The weight should be based on your targets/labels. For example, let’s suppose you have only half the training samples for class 0 as other classes, you’d set that value to 2 in the weight tensor, while the others would be 1. The weight is just a tensor of multipliers to get the classes equal. It should be the same length as your number of classes. It’s only necessary if your training samples have a significant class imbalance.

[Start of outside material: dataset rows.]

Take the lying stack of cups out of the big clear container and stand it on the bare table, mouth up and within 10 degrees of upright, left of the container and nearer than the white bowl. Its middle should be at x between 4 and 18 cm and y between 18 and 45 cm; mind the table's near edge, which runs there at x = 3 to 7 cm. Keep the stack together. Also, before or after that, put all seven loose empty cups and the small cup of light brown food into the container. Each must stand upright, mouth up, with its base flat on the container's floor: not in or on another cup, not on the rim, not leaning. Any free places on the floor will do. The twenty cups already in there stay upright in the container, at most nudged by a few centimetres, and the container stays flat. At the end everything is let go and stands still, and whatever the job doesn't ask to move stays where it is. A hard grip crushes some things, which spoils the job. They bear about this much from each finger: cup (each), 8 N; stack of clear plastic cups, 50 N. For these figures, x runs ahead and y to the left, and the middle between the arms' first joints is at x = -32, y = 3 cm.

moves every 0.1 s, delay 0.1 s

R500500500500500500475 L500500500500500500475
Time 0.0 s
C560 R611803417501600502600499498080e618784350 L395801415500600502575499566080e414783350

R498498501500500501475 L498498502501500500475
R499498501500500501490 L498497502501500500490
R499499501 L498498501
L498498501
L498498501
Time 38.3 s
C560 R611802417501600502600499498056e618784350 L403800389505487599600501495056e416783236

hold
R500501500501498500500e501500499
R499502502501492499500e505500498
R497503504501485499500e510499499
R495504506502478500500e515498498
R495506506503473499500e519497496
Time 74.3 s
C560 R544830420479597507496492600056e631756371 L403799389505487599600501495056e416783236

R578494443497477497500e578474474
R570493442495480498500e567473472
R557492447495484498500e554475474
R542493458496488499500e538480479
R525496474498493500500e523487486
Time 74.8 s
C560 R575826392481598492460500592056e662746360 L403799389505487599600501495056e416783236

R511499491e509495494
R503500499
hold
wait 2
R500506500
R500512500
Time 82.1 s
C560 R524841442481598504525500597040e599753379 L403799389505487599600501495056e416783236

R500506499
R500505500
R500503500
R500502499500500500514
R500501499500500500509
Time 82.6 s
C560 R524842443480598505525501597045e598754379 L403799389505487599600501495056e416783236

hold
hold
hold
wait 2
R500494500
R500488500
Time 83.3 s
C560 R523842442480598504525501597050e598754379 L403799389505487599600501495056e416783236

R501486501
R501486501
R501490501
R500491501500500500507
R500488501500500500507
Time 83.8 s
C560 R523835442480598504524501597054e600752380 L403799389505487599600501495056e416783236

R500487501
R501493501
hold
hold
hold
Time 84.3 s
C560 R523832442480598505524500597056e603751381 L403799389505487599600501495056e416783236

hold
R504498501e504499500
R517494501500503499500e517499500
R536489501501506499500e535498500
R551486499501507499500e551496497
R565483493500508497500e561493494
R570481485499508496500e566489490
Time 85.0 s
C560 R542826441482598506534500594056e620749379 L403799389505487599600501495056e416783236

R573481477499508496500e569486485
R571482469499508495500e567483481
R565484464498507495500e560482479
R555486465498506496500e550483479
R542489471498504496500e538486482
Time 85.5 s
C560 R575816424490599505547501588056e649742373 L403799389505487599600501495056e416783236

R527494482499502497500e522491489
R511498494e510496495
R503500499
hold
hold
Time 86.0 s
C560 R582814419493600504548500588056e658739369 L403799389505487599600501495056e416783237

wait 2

One more possible strategy you can try is initializing the biases in your layers to 1s. For example, you could add something like this in your init after making the layers:

...
self.layer1  = nn.Linear(3, 64)
self.layer1.bias = nn.Parameter(torch.ones_like(self.layer1.bias))
...

Correct. But in another thread, adding a softmax activation on the outputs before CEL provided consistently better inference on randomly initialized weights, whereas without would sometimes overfit to the targets and sometimes not. I have admittedly not dug in to the reasons why that was the case, but could be worth trying if other suggestions aren’t working. Here is that thread(with a reproducible code snippet):

After retesting the code snippet on that other thread, it seems softmax doesn’t work whatsoever. It must have been sigmoid that I used with good results in that example. I am currently getting decent results based on using sigmoid for that example. I’ve updated that thread accordingly.

On further testing, setting the activation to sigmoid also was hit and miss, although it seemed slightly better than no final activation for that example. Setting the biases to 1s had very good results every time. I will remove the comments about adding a sigmoid activation function.